In a copy of an Old Assyrian inscription of Erishum I found in Kültepe, Mīšaru (^{d}Me-ša-ru-um) appears as a member of a group of seven divine judges alongside deities such as Ishmekarab. He is also attested in the same role in another, later list of similar deities worshiped in Assyria. In the version of the Tākultu ritual from the reign of Ashurbanipal, he is listed alongside Ea and Kittu. In the Ešara temple complex in Assur he was worshiped alongside Latarak in the lobby of the structure.

In Babylon, Mīšaru was worshiped alongside his father Adad in the Esagil temple complex. A temple dedicated to him is also mentioned in documents from Dūr-Abī-ešuḫ, though no ceremonial name is given.

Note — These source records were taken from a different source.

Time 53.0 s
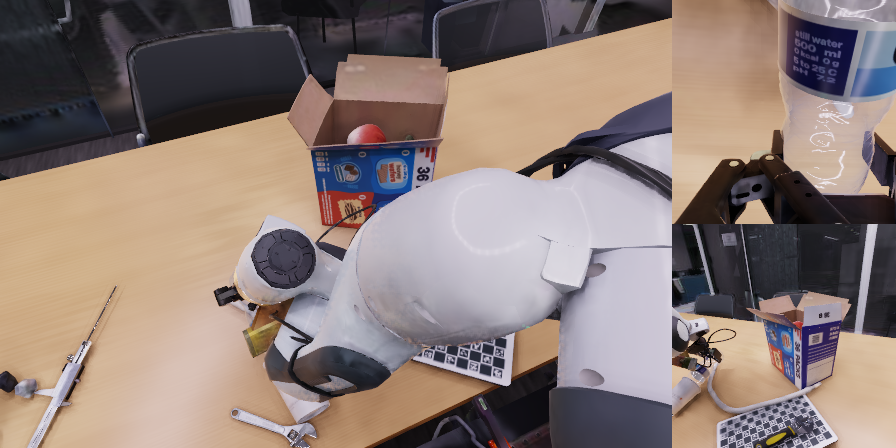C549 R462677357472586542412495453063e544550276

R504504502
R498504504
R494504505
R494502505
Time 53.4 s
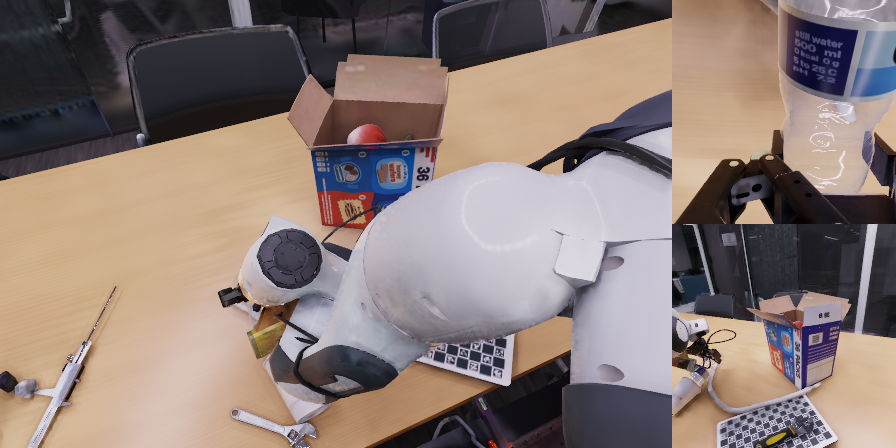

Attestations of veneration of Mīšaru are known from Suhum as well. An akitu temple dedicated to him and Adad existed in Udada. It was rebuilt by Ninurta-kudurri-usur, a local ruler from the eighth century BCE.

On one of the cylinders of Nabonidus, in an inscription pertaining to the Ebabbar temple in Sippar, Mīšaru is mentioned alongside Kittu and Dayyānu as the deities "seated in front of Shamash."

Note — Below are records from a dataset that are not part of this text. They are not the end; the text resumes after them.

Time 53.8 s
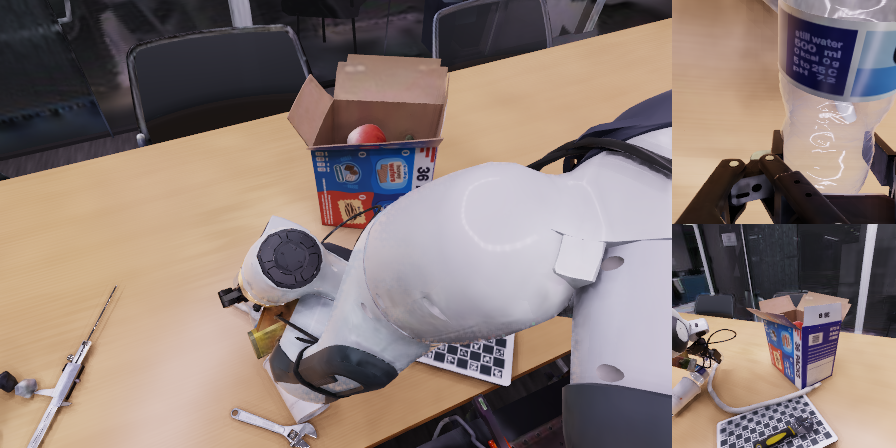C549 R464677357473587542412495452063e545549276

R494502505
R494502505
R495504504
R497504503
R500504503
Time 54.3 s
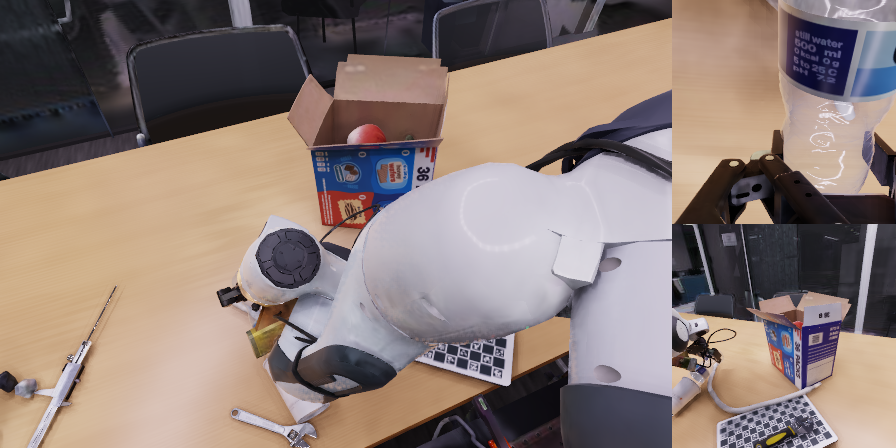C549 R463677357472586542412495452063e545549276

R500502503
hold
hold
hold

While Mīšaru was not yet worshiped in Uruk in the Neo-Babylonian period, he is attested in religious text from this city dated to the reign of the Seleucids. He was worshiped in Eḫenunna, "house of abundance," a temple of Adad. The text TU 39 mentions that on the fifth day of the month Araḫsamna, Mīšaru had to leave the temple to partake in rites taking place elsewhere. It has been pointed out that in addition to him and Shala spouses, children or courtiers of many other deities were also introduced to Uruk at the same time.

==Ugaritic Mêšaru==
A deity whose name is a cognate of Mīšaru's is attested in Ugarit as well. The theonym was rendered as mšr in the local alphabetic script, and can be vocalized as Mêšaru ("rectitude," "uprightness"). It is presumed that he was regarded as a divine judge. He was paired with Ṣidqu ("righteousness"). They appear together in a single religious text (RS 24.271, line 14), which is presently the only certain attestation of Mêšaru. A possible theophoric name, written as mšrn in the alphabetic script and as Me-ša-ra-nu or Me-ši-ra-nu in standard syllabic cuneiform, has also been identified. Elsewhere in the Ugaritic texts the word mšr is attested as a common noun.

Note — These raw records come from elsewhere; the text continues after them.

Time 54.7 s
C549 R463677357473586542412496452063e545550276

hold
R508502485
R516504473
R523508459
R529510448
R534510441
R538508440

===Further possible cognates===
Wilfred G. E. Watson proposes that the Ugaritic Mêšaru and Ṣidqu correspond to Misor and Suduk, who according to Philo of Byblos were Phoenician gods of justice. He also credits them with discovering the use of salt, and presents the god Taautos, derived from Egyptian Thoth, as the son of Misor. It also has been suggested that passages in the Hebrew Bible using the term mîšôr("equity"), such as Psalm 9:9, Psalm 45:7 and Isaiah 45:19 are echoes of the worship of a further deity with a cognate name, who was originally regarded as a subordinate of Yahweh but later came to be demythologized, but this is less certain and no passage directly supports this view.